Pragmatically, a common language defines the vocabulary with which queries and assertions are exchanged among participants of the ecosystem. Conceptual commitments are agreements to use the shared vocabulary in a coherent and consistent manner. The agents sharing a vocabulary need not share a knowledge base; each knows things the other does not, and an agent that commits to a conceptualization is not required to answer all queries that can be formulated in the shared vocabulary. In short, a commitment to a common vocabulary is a guarantee of consistency, and supports multiple implementation choices with respect to queries and assertions using the vocabulary. A vocabulary serves a different purpose than a knowledge base: a shared language need only describe a vocabulary for talking about a domain, whereas a knowledge base may include the knowledge needed to solve a problem or answer arbitrary queries about a domain. Knowledge base includes concrete and specific operational facts.
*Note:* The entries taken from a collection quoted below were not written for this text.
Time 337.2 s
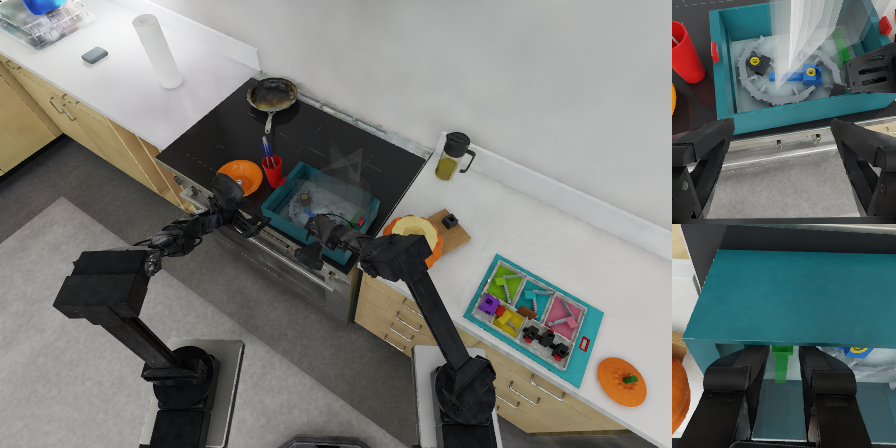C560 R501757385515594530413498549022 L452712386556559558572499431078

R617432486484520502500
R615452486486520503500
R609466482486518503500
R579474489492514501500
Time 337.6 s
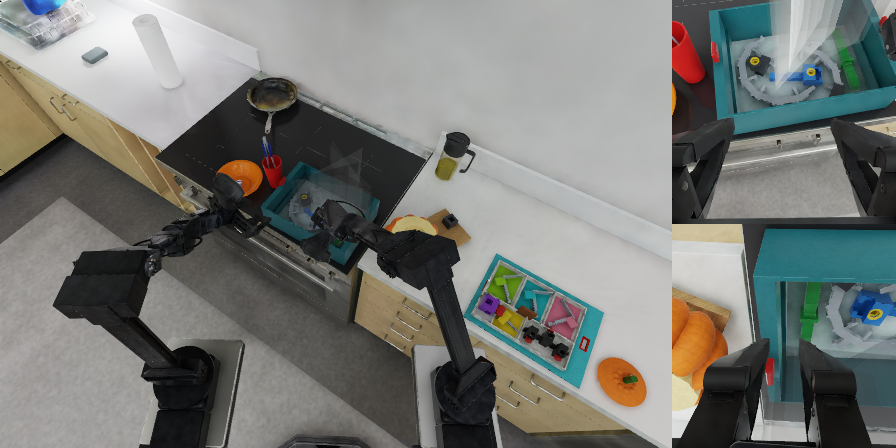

Linguistic models include the following three important parts:
• Representation of the things in the domain, also known as taxonomy. Taxonomy focuses on the noun concepts. Landwehr et al. made the following observation in his work on a cybersecurity taxonomy: “A taxonomy is not simply a neutral structure for categorizing specimens. It implicitly embodies a theory of the universe from which those specimens are drawn. It defines what data are to be recorded and how like and unlike specimens are to be distinguished” [Landwehr 1994]. Taxonomy does not resist automation if it supports definitions that can be interpreted as queries into an appropriate knowledge base. Unfortunately, several taxonomies already proposed in the field of cybersecurity resist automation. The art of making discernable definition involves careful selection of the characteristics that are aligned with the conceptual commitment.
• Representation of the relationships in the domain. Nouns alone are insufficient for constructing rich statements about a domain. Connections between nouns are generally expressed using verbs and verb phrases that relate appropriate terms. These noun and verb combinations are called sentential forms and are the basic blocks that permit complex sentences to be made about the domain.
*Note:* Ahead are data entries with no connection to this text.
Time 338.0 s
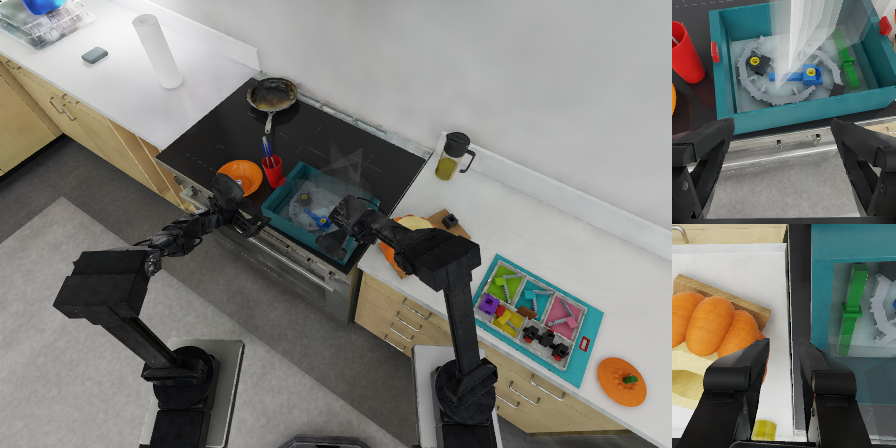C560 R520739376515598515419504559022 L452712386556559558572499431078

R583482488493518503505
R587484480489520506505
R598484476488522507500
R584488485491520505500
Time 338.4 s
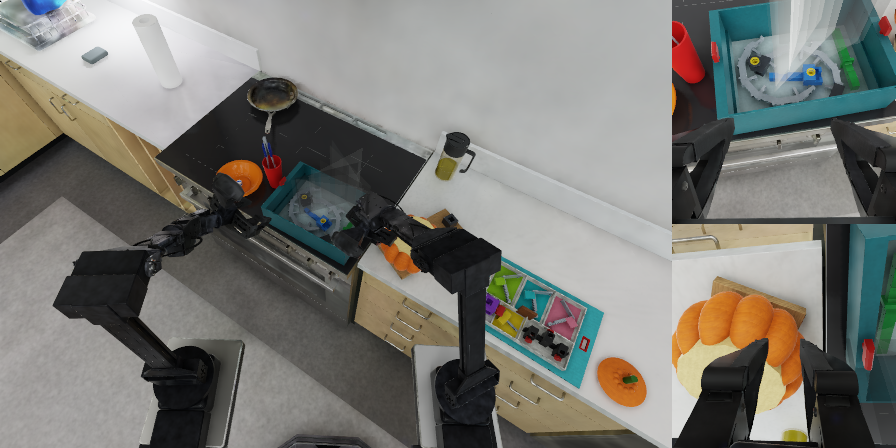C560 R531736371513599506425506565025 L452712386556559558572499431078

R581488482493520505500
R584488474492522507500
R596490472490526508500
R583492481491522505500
• Mechanism for constructing statements in the vocabulary of noun and verb concepts. In addition to the vocabulary of terms and sentential forms, a linguistic model must include the mechanism for combining them into meaningful statements.
1.5. Who should read this book?
This book is designed and intended for anyone who wants a detailed understanding of how to perform system security assurance in a more objective, systematic, repeatable, and automated way. The audience for this book includes:
• Security and security assessment professionals who want to achieve efficient, comprehensive, and repeatable assessment process, and
• Security consumers interested in a cost-effective assessment process with objective results. Security consumers include the personnel in the following roles within the organization: technical, program/project, and security management.